For xDSL data transmission between the respective end switching center modem 7 a, 7 b and the corresponding subscriber modem 6 a, 6 b (or vice versa) z. B. a DMT process can be used (DMT = discrete multi tone). Here, as will be explained in more detail below, the data to be transmitted are coded in cosine oscillations 15 'of a certain amplitude and phase.

For coding z. B. the phase star 11 shown in FIG. 3 can be used. This has, for example, three concentric circles, each of which is assigned a vibration amplitude A1, A2, A3 of a certain height. On the circles are e.g. B. arranged a total of 16 points, each of which is assigned one of 16 different sequences of 4 bits.

For example, four points a, b, d, e, each lying at an angle ϕ1, ϕ2, ϕ3 or bzw.4 of 45 °, 135 °, 225 ° or 315 ° on the innermost circle assigned to the first amplitude A1, according to the embodiment shown in Fig. 4 assignment Table 12 respectively, the bit sequence "1010", "0101", 1001 "and" 0110 "associated with. in a corresponding way is shown in FIG. 3, four wide reindeer, at corresponding angles φ1, φ2, φ3 or ϕ4 of 45 °, 135 °, 225 ° or 315 ° on the outermost circle assigned to the third amplitude A3 according to the assignment table 12 shown in FIG. 4, the bit sequence "1100", "1111", "0000""or" 0011 "assigned, eg a point c the bit sequence" 1100 "and a point f the bit sequence" 1111 ".
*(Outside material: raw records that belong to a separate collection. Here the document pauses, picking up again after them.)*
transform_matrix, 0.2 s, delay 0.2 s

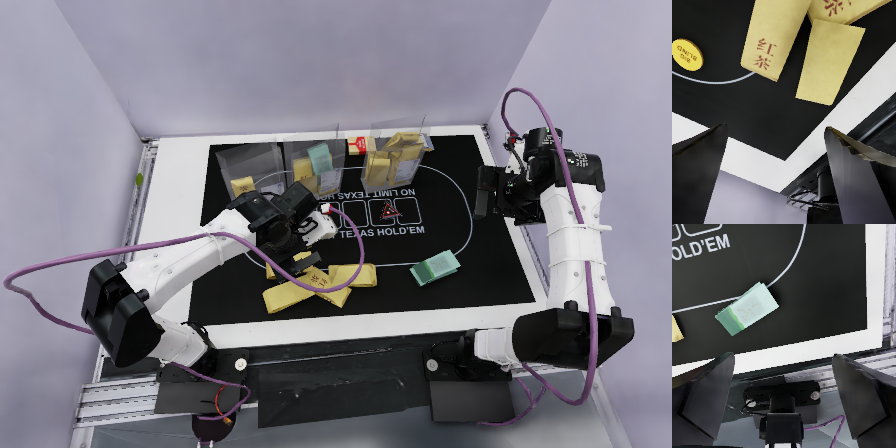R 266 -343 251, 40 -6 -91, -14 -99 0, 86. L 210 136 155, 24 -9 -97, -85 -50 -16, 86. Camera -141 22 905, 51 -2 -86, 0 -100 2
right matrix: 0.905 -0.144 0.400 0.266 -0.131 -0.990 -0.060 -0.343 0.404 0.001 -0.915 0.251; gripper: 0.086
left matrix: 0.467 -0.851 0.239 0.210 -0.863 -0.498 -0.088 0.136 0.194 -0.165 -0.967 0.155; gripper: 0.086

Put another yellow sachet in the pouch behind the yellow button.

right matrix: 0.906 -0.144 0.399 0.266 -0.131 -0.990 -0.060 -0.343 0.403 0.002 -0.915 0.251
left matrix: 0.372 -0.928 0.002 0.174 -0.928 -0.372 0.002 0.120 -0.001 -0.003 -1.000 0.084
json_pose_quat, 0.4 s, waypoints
The remaining bit sequences ("1101", "1110", 1000 "," 1011 "," 0100, 0111 "," 0001 "," 0010 ") are assigned to 8 points which lie on the middle circle assigned to the second amplitude A2 , namely at angles ϕ5, ϕ6, ϕ7, ϕ8, ϕ9, ϕ10, ϕ11 and ϕ12 of approx. 20 °, 70 °, 110 °, 160 °, 200 °, 250 °, 290 ° and 340 °. For the transmission of data from the transmitter to the receiver (e.g. from the central office modem 7 a, 7 b to the respective subscriber modem 8 a, 8 b (and vice versa)), a sequence of cosine-shaped oscillations 15 'that lasts for a certain period of time transfer.

Each cosine wave 15 'each denotes a limited hours te the above bit sequences, and supply amplitude via the height of the oscillations A1, A2, A3, and opposite a for example on the phase shift Δφ of the respective vibration in the transmitter (. The terminating exchanges modem 7 a ) and in the receiver (z. B. the subscriber line modem 8 a) synchronized - with respect to a central clock signal T time-shifted - clock signal T '(see below).
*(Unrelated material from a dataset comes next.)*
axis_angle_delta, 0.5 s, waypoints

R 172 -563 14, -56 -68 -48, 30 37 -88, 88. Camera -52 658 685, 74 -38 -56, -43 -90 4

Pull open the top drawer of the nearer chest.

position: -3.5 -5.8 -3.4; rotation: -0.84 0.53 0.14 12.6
The amplitude A1, A2, A3 used in each case corresponds to that amplitude which is assigned to that circle of the phase star 11 shown in FIG. 3, on which the point a, b, c, d, e, f lies, to which the respective transmitting bit sequence is assigned.

In a corresponding manner, the phase shift Δϕ of the respective cosine oscillation is selected such that it corresponds to the above-mentioned angle ϕ1, ϕ2, ϕ3, ϕ4, ϕ5, ϕ6, ϕ7, ϕ8, ϕ9, ϕ10, ϕ11 or ϕ12 of the point assigned to the respective bit sequence to be transmitted tes a, b, c, d, e, f in phase star 11 corresponds.
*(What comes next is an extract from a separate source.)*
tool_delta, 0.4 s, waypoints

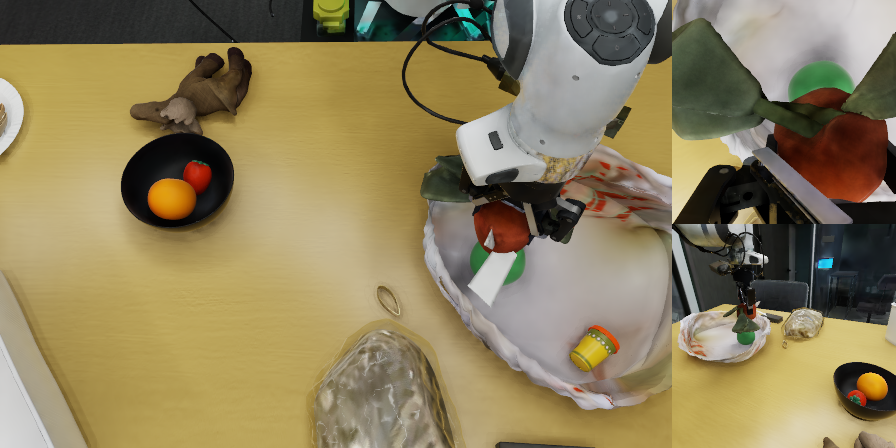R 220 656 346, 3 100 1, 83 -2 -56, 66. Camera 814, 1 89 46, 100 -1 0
As shown in Fig. 2, the end office 3 has a plurality of electrical assembly modules 13 a, 13 b (z. B. several more inserted into corresponding slots of the end office 3 ). Corresponding to the number of subscriber lines 5 a, 5 b provided in each case in a cable bundle 4 a, several assembly modules 13 a, 13 b are combined to form an assembly meta module 15 a, 15 b.

Furthermore, the central office 3 has a central clock generator 16 . This delivers the above-mentioned uniform, central clock signal T to each module 13 a, 13 b via a central bus system 17 , in particular via one or more bus system clock lines.

The assembly modules 13 a, 13 b are all constructed in a correspondingly similar manner, as will be explained in more detail below using the example of the first assembly module 13 a: There are several on each assembly module 13 a (e.g. 8 or 16 ) Modems 7 a, 7 b or modem circuits arranged. Each modem 7 a, 7 b is connected to the corresponding subscriber line 5 a via a corresponding connection line 14 provided on the respective module 13 a.

Furthermore, each modem 7 a is connected via a line 18 to a phase shifter 19 (or a clock delay device), which via an internal module bus system 20 (or its clock line) connected to the central bus system 17 or its clock line central clock signal T is supplied. From the respective phase shifter 19 from the respective modem 7 is a according to Figure 5, below a signal derived from the central clock signal T control signal. (Here:... A by a time period .DELTA.t1 .DELTA.t2, opposite the central clock signal T time-shifted clock signal T ') made available. It is thereby achieved that all of each weiligen modem 7 a cosinusoidal output 15 'to a phase shift of Δθ1, Δθ2. , , are shifted in relation to a corresponding cosine oscillation 15 related to the central clock signal T (or respectively by a certain time period Δt1, Δt2,... with respect to the positive edge of the central clock signal T).

For example, with the embodiment shown, the above-mentioned bit string c = encoded in Fig. 5 from the first modem 7 a with respect to the time-shifted clock signal T 'emitted cosine wave 15' through the amplitude A3, and whose phase shift Δφ = 135 ° "1100". Also shown in Figure 5 is a -. The cosine wave 15 'appropriately in relation to the instantaneous central clock signal T wave oscillation Cosi 15 - not used herein.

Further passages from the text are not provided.